During the depression, we should adopt a relatively loose monetary policy to stimulate economic growth.
Monetary policy tools mainly include
1 Buying and selling bonds and other securities in the open market.
2 discount rate, deposit reserve, etc.
3 directly control the money supply (this is used less)
4 interest rate policy
Loose monetary policy refers to the policy of expanding the money supply, such as selling securities in the open market, lowering interest rates, increasing loans, and lowering the discount rate and deposit reserve ratio.
Austerity is just the opposite.
Extended data:
Monetary policy tools are the means adopted by the central bank to achieve monetary policy objectives. Monetary policy tools are divided into general tools and selective tools. For a long time in the past, China's monetary policy was dominated by direct regulation, that is, credit scale, cash plan and other tools. After 1998, indirect monetary policy tools were mainly adopted to adjust the total money supply.

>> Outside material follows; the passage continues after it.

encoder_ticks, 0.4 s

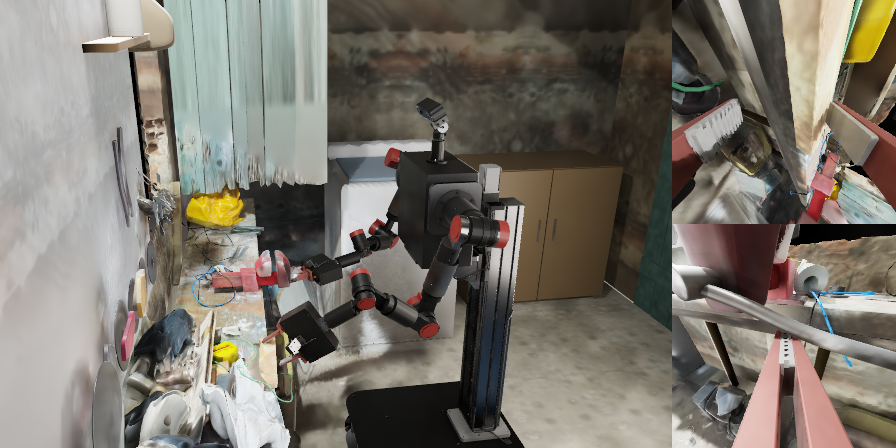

China's monetary policy tools mainly include open market operation, deposit reserve, refinancing and rediscounting, interest rate policy, exchange rate policy, window guidance, short-term liquidity adjustment tool (SLO), medium-term lending facility (MLF) and so on. 20 13 1 1.6 On the website of the central bank, the column of "SLF" was added, and the development of SLF was officially released, which marked the official use of this new monetary policy tool.
appurtenance
Other policy tools, in addition to the above conventional and selective monetary policy tools, the central bank sometimes uses some supplementary monetary policy tools to directly and indirectly control credit. Including:
① Direct credit control tools refer to various measures taken by the central bank to directly intervene in the credit creation business of commercial banks according to law, mainly including credit distribution, direct intervention, liquidity ratio, interest rate restrictions and special loans;
(2) Indirect credit control tools refer to the central bank's special position in the financial system to guide its credit activities through consultation and publicity with financial institutions, thus controlling credit. The main ways are window guidance and moral advice.
New tools
2013165438+16 October, the website of the Bank of China added the column of "Standing Loan Facility (SLF)", which marked the official use of this new monetary policy tool. The central bank created this tool in early 20 13. StandingLendingFacility (SLF) has different names in different countries. Such as the discount window of the Federal Reserve, the margin loan instrument of the European Central Bank, the operational preparation instrument of the Bank of England, the supplementary loan instrument of the Bank of Japan and the liquidity preparation instrument of the Bank of Canada.
The so-called standing loan facility is a more direct financing method for commercial banks or financial institutions to apply for credit lines from the central bank through asset mortgage according to their own liquidity needs. Because the standing loan facility provides a "one-to-one" mode between the central bank and commercial banks, this currency operation mode is more like customized financing and structured financing.
The main features of the standing loan facility are: first, it is initiated by financial institutions and can apply for the standing loan facility according to its own liquidity needs; Second, the standing loan facility is a one-to-one transaction between the central bank and financial institutions, which is highly targeted. Third, standing loan facilities have a wide range of counterparties, usually covering deposit-taking financial institutions.